Think about how this company was built. Back in 1967, when Applied Materials was just getting off the ground, there were five employees. They worked out of this small industrial unit in California. And I suppose they had a “clean room” in there, but I don't know what it looked like. (Laughter.) But what they lacked in size, they made up with ingenuity and imagination and risk-taking. And over the years, as you grew to become a leader in high-tech manufacturing, that ingenuity never faltered. Whether you’ve been with this company for decades -- as I know some of you have -- or just for a year, you’re all focused on the future. Every day you're pushing the limits of technology a little bit further.

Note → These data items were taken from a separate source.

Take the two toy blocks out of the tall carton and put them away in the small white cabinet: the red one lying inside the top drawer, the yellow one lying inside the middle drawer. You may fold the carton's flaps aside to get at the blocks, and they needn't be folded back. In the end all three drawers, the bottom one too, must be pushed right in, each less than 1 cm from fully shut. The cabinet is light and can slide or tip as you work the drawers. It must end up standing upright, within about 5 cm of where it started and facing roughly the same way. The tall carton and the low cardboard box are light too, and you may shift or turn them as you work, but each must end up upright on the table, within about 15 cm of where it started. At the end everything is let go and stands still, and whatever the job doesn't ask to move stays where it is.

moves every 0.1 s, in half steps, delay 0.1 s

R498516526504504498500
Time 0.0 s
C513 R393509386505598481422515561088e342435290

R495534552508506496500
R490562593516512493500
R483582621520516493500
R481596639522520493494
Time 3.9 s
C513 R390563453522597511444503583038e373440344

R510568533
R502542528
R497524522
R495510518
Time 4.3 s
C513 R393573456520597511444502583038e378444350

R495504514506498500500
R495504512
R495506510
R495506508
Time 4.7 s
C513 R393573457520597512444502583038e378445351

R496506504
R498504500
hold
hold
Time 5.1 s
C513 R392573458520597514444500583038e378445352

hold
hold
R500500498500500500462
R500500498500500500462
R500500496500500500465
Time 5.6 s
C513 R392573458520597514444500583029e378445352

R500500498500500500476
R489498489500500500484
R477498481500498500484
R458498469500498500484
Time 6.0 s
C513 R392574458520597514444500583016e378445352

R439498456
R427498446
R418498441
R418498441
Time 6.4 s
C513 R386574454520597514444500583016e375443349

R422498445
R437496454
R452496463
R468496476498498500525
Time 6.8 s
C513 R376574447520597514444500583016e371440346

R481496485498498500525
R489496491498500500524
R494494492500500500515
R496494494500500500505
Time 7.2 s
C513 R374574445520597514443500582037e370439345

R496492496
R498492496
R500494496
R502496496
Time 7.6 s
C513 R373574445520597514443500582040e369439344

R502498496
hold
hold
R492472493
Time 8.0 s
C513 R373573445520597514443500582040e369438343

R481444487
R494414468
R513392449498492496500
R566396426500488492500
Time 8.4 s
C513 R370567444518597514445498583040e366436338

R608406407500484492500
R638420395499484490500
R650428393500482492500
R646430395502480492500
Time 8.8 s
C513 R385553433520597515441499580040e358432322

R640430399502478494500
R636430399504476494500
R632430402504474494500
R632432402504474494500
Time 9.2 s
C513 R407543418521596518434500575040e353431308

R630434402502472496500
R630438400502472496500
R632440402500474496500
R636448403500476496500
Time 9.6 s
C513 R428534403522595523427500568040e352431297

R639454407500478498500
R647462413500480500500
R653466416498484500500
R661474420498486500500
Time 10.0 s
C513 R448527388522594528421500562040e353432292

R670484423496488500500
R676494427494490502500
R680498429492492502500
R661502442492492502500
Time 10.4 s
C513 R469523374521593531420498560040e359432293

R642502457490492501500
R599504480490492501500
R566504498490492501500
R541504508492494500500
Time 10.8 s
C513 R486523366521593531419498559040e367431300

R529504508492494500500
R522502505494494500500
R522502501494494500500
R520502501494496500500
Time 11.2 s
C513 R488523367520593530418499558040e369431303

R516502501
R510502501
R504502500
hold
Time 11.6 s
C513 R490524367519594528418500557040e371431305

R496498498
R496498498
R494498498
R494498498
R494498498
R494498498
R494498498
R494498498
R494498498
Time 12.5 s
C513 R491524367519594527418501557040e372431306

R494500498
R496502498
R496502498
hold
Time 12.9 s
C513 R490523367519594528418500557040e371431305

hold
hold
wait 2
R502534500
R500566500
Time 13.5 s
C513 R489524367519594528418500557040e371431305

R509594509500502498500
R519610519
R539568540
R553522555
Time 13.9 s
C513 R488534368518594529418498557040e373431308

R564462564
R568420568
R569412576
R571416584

And you're not alone, because somewhere over at the Capital Factory, there’s an entrepreneur mapping out a new product on a whiteboard that may be the next big thing. Somewhere over at Manor New Tech High School, there’s a kid scribbling down an idea for a new invention that one day may turn into an entirely new industry. That’s America.
And when you look out across this room, what you also notice is there's talent drawn from every segment of our society. We don't care what you look like, where you come from, what your last name is. We just want to make sure we're all working together to create a better future for our kids.
That's America. We innovate. We adapt. We move forward. That's what Austin is all about. That's what's going on in this city. (Applause.) And that's what I want to keep on promoting as your President of the United States of America.
Thank you, everybody. God bless you. God bless America.